Following the Americans' elimination from the playoffs, Geekie signed an amateur tryout offer with the Hurricanes' American Hockey League (AHL) affiliate, the Charlotte Checkers, for the remainder of their regular season on May 4, 2018. Six days later, Geekie signed a three-year, entry-level contract with the Carolina Hurricanes. After attending the Hurricanes' training camp, he was re-assigned to the Checkers for the 2018–19 season. In 73 games throughout the regular season, Geekie tallied 19 goals and 27 assists. During the 2019 Calder Cup playoffs, he set the Checkers' postseason point streak record, putting up numbers in eight straight games. In Game 6 of the Eastern Conference Final, he scored 1:52 into the second overtime, sending the Checkers to the Calder Cup Final. The Checkers defeated the Chicago Wolves in five games to clinch the Calder Cup, and Geekie totaled eight goals at 18 points through 19 playoff contests.

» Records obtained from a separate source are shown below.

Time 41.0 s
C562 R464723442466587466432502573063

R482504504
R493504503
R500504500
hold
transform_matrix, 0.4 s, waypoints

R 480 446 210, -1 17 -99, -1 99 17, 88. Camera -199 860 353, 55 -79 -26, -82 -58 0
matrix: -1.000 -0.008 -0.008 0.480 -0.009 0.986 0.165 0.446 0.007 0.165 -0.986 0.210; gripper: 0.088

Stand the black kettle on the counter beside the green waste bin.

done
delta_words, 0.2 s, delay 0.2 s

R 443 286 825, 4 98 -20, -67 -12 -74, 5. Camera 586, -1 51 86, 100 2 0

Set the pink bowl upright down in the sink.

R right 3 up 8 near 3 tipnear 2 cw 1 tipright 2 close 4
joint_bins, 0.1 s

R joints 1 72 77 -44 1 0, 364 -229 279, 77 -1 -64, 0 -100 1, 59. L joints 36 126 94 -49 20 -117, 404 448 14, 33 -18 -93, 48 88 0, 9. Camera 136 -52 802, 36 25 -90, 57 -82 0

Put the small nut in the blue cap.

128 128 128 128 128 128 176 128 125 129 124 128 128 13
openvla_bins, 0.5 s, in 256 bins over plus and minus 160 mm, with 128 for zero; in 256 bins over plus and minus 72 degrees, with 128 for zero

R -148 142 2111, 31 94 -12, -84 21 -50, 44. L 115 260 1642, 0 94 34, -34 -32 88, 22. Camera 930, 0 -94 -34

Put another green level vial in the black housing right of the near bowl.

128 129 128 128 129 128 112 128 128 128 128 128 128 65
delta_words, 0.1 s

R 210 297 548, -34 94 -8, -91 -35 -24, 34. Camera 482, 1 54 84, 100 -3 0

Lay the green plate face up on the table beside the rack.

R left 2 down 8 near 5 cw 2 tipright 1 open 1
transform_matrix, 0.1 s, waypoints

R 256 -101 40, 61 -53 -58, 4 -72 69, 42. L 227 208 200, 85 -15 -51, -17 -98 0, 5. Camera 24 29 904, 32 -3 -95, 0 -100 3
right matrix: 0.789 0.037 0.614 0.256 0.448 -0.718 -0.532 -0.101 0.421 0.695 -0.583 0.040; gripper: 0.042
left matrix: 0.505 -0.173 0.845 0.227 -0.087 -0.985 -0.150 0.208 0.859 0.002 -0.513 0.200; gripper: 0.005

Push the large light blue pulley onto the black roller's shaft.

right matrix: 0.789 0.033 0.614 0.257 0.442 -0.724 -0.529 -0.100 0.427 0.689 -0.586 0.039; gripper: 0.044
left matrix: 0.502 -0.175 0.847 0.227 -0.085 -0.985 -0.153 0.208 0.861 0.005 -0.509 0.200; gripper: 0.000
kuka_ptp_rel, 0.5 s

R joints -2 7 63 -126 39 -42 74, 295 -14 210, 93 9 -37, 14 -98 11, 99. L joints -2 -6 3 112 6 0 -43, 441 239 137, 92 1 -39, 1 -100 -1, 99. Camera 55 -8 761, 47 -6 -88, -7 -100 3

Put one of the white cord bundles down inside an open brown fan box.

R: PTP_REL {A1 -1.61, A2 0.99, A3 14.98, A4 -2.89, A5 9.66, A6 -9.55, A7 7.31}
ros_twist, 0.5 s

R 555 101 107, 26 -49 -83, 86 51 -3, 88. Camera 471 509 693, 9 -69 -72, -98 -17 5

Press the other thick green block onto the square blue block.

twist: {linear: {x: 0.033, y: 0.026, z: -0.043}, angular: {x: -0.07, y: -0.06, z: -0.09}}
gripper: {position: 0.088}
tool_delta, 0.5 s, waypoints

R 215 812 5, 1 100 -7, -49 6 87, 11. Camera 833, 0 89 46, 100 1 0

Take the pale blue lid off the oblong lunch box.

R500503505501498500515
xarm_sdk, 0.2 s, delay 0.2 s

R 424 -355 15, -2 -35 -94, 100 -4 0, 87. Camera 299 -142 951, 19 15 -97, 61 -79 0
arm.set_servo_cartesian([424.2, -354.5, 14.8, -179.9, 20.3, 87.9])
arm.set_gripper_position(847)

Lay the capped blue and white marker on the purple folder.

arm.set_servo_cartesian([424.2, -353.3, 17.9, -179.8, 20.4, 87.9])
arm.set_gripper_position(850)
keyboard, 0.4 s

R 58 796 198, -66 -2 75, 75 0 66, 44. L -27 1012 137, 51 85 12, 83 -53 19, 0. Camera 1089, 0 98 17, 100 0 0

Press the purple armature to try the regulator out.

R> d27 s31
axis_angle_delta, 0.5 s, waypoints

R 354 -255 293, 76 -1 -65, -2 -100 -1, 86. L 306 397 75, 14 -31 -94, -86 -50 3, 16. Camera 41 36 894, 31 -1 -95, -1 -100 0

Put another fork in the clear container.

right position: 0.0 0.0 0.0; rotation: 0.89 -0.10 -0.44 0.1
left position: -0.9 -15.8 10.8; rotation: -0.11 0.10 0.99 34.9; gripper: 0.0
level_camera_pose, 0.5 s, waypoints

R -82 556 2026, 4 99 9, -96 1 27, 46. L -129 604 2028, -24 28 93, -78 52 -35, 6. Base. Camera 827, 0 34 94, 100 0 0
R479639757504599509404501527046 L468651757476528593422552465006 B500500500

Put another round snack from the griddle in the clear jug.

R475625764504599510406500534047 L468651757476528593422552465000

Geekie joined the Checkers again to start the 2019–20 season. On March 7, 2020, he was called up to the Hurricanes after he put up 20 goals and 22 assists through 55 games with the Checkers. He made his NHL debut the following day against the Pittsburgh Penguins, in which he recorded two goals and an assist in a 6–2 win. On March 10, against the Detroit Red Wings, Geekie scored his third goal on only the fourth shot of his NHL career. During the 2020 Stanley Cup playoffs, he played eight games, collected one assist.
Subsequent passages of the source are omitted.